Question. When was the last time you met President Petro?
Answer. I am very careful regarding my relationship with the president. I don’t want to betray his trust, or give details of our political activities, for various reasons. I am the candidate for the government’s party. Many people have tried to get me to run as the president’s endorsed candidate; I have never resorted to that. I see him frequently, we have conversations, but I am very respectful and treat these encounters confidentially.
Q. Does the president dictate or influence your campaign strategy?
A. My campaign has only one strategist and that is me. And I have a very simple strategy, which comes from my vision for the country and my experience. I do not receive instructions or ideas from the president on what needs to be done. I am nobody’s copy or clone. Not even Petro’s. One important component of my vision concerns our governance over these years. I have helped to shape that, but the vision I have now does not entirely coincide with it and is even critical of it.
Q. What would you do differently? How would you improve on Petro’s governance?
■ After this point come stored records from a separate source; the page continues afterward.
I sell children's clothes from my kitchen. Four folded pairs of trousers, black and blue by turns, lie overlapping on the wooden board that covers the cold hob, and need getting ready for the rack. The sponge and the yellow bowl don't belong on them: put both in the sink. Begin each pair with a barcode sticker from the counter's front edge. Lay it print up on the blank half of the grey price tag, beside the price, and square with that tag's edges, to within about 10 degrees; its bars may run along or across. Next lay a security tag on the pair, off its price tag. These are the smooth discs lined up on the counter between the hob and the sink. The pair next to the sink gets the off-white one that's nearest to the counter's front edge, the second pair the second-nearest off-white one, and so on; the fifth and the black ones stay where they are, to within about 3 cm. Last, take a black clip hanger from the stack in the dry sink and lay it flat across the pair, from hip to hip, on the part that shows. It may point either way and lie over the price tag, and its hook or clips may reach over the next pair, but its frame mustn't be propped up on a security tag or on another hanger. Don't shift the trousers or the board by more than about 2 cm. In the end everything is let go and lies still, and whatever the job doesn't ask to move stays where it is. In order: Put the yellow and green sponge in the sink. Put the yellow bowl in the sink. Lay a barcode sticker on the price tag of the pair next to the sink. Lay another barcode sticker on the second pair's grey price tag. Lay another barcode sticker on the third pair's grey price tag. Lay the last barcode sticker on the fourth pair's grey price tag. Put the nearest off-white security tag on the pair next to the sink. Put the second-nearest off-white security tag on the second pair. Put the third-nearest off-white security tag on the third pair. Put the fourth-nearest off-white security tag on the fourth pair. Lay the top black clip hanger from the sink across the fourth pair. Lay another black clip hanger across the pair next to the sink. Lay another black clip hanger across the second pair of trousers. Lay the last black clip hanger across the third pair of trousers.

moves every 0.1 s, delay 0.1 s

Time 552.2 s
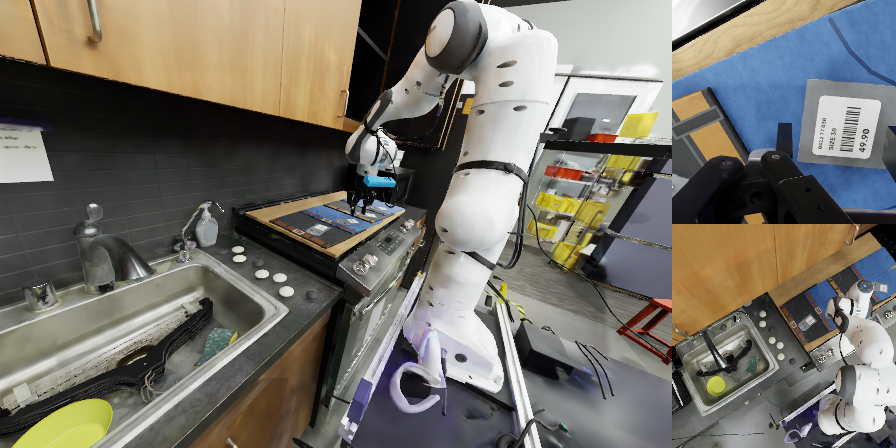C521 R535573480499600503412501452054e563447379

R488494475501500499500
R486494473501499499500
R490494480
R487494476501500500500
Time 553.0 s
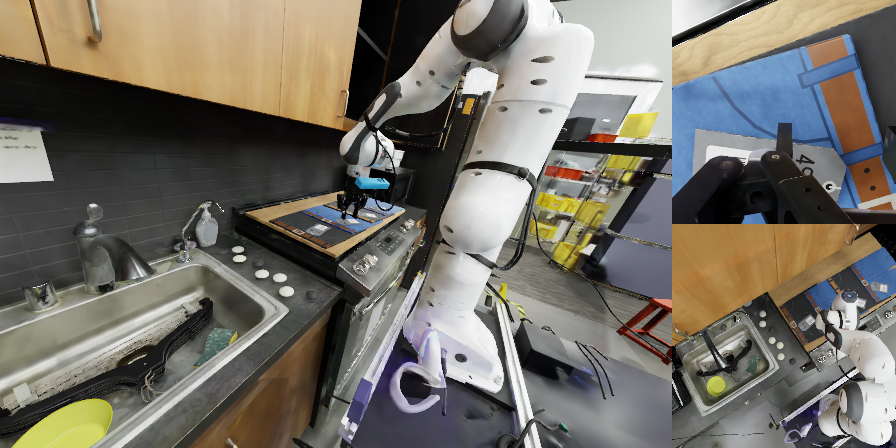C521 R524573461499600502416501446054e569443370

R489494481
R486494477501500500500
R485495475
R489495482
A. We are going to focus on the fight against widespread corruption. I believe deeply in an ethical revolution in Colombian society, because in Colombia it [corruption] has become systemic not just a sideline. Here we co-govern with corruption – not just this government, all governments. There are institutions in which all activities are deeply contaminated, at all levels of the state, in all branches of state power. So, if we want to solve some of the country’s essential problems, we have to tackle corruption. That has been lacking. It is a fight that we could have focused on more clearly.
Q. Your announcement that Aida Quilcué would be your running mate has drawn criticism because of her regional focus and inexperience. What does she bring to your campaign and what does her appointment mean?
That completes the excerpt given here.